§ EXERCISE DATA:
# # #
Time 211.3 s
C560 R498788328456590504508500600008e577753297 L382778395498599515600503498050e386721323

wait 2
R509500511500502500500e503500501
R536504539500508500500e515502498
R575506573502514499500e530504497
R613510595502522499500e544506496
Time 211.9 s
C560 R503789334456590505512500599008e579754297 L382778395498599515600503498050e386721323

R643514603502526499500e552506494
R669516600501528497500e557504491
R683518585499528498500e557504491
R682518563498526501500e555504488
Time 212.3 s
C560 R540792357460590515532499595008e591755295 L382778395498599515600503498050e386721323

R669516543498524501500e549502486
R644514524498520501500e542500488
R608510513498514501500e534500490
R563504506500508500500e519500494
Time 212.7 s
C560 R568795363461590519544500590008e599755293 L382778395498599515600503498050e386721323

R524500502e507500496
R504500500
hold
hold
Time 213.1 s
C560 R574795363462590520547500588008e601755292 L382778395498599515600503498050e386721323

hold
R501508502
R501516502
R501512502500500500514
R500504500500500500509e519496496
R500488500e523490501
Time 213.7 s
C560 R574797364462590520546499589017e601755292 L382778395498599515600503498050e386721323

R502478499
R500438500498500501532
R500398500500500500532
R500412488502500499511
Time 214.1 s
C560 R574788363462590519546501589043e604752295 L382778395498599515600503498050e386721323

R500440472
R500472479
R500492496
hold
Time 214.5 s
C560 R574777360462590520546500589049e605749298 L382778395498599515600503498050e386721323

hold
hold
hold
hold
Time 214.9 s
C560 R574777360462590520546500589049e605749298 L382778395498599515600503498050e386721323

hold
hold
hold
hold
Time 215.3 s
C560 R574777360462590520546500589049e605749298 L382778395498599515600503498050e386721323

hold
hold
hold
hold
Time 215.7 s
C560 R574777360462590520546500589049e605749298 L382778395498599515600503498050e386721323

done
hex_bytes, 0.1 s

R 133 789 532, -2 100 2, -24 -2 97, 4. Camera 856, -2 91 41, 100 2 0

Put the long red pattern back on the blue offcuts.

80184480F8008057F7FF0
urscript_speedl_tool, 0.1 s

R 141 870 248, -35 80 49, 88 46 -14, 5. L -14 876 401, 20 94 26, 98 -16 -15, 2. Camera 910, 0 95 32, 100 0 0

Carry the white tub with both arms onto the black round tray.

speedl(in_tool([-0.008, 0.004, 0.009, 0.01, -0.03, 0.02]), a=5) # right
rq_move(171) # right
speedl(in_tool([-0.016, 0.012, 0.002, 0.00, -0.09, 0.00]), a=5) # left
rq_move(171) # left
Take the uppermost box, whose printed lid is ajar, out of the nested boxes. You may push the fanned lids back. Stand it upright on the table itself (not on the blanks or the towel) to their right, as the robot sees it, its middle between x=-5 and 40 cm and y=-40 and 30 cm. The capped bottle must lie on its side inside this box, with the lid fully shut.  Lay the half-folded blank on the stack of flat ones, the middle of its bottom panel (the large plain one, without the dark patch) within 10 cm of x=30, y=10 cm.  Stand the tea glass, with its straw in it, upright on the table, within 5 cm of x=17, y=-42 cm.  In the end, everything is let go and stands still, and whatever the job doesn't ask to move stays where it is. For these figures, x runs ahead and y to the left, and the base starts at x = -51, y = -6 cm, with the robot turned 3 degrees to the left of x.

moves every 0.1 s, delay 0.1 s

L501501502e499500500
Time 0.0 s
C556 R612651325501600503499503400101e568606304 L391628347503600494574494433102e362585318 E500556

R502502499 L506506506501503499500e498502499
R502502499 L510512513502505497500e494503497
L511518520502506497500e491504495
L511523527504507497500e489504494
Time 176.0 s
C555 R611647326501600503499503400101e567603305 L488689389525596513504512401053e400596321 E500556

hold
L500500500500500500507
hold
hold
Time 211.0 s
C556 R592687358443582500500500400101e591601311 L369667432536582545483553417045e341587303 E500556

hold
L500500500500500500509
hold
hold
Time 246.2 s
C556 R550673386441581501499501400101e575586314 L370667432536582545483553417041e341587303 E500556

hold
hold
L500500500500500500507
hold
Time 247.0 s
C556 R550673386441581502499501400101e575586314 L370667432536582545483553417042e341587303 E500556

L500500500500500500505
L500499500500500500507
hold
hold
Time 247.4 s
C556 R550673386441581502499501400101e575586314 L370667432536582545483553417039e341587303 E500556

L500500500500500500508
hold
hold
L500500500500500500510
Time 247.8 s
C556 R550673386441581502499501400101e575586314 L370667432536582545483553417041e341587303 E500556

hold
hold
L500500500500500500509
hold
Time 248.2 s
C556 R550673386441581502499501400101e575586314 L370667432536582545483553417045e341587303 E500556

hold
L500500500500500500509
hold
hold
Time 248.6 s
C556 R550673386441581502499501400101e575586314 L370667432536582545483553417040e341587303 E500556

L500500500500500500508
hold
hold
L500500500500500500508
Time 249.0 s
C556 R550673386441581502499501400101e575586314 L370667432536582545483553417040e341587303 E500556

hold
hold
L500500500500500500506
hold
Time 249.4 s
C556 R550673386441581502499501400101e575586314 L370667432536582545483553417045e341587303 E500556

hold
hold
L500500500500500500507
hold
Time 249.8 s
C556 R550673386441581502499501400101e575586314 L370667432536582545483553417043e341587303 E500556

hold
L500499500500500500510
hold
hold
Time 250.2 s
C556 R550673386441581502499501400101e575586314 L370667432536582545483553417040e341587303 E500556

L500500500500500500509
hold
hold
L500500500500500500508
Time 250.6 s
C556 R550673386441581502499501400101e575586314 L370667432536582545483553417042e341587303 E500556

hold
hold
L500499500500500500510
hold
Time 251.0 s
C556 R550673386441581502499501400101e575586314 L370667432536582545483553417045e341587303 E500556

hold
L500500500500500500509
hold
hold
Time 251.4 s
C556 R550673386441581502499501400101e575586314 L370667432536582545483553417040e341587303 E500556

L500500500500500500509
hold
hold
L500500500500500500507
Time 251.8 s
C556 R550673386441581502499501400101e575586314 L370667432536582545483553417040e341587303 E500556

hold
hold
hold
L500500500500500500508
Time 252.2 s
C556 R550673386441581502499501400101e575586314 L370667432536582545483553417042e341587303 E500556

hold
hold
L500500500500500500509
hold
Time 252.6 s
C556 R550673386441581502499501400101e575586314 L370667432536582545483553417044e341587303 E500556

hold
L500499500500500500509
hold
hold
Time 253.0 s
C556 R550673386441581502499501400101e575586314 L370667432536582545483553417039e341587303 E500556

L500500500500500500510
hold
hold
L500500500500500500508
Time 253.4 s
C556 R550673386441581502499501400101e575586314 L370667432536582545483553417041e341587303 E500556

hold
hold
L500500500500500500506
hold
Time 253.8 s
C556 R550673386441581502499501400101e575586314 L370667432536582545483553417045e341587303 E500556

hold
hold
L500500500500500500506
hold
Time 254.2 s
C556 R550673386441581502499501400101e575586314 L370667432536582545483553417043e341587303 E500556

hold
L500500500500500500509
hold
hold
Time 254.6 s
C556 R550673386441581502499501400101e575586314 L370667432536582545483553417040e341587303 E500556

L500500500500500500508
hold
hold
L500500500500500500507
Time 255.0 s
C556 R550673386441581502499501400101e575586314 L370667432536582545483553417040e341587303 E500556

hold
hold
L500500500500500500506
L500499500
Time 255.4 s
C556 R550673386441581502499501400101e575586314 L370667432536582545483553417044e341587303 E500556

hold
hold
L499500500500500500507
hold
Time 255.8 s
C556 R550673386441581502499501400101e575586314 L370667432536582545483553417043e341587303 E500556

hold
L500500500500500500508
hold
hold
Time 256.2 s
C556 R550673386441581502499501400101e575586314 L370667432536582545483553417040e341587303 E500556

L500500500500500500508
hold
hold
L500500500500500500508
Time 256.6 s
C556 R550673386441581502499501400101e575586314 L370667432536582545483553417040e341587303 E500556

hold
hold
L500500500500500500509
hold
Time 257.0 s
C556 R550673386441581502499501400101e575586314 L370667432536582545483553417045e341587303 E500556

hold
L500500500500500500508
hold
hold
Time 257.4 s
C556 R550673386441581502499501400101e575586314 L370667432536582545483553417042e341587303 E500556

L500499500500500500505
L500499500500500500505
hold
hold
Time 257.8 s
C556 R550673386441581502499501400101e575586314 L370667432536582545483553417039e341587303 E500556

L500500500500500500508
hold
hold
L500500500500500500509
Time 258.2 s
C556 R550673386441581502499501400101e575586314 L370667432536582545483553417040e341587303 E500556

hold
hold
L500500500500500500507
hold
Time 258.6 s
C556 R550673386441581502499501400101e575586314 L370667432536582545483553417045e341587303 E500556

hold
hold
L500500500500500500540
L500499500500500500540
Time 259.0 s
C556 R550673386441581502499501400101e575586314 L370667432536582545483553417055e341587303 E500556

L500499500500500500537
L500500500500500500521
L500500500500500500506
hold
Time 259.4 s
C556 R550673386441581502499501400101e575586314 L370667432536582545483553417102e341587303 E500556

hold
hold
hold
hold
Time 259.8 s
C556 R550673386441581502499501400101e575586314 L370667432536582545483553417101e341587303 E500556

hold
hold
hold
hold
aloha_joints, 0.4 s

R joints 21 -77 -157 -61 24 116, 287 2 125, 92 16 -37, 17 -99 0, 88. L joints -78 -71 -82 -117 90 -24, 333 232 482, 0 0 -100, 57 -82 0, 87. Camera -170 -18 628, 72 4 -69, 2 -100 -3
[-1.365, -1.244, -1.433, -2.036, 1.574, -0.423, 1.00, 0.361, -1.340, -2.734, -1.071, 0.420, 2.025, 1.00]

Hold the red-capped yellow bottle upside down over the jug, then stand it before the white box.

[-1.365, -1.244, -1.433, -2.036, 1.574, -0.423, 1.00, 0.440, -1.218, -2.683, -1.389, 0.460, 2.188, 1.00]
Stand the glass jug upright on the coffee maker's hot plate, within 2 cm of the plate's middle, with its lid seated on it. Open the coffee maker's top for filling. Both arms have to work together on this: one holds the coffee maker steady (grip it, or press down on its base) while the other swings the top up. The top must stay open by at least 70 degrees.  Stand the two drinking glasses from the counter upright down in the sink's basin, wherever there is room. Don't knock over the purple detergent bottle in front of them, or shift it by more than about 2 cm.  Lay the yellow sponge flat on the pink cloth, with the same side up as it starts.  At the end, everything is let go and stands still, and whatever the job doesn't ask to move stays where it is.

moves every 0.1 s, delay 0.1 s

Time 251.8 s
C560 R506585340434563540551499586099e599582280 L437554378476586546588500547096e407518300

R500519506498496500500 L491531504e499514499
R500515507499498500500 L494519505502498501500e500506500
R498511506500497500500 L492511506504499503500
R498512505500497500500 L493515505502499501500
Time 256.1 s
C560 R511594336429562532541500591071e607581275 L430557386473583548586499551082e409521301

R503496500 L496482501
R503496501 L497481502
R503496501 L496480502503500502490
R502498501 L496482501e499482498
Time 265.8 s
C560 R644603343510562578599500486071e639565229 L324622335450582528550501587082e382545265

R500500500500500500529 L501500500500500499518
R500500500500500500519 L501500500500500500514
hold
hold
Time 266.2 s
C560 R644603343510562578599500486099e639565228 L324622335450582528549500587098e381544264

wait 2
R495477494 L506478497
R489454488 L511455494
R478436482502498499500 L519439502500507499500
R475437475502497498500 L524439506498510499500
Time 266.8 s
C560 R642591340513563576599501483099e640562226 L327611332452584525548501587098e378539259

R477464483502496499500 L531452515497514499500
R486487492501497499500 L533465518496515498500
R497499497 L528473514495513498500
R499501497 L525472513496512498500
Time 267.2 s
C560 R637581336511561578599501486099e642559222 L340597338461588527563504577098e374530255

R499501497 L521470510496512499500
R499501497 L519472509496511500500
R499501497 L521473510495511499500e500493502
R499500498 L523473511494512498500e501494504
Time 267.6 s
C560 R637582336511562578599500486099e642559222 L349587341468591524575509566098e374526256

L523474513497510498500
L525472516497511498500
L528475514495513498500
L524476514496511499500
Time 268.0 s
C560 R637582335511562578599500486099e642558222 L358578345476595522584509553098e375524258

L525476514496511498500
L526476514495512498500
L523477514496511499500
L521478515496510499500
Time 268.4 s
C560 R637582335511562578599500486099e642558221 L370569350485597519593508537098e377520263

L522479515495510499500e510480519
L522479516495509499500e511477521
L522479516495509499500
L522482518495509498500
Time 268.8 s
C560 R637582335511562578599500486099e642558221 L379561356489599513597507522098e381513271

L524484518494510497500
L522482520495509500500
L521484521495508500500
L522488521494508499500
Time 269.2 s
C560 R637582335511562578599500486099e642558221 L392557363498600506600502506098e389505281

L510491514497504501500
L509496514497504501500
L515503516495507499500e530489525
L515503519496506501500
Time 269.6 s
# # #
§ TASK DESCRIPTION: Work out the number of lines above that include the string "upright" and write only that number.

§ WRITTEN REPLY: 2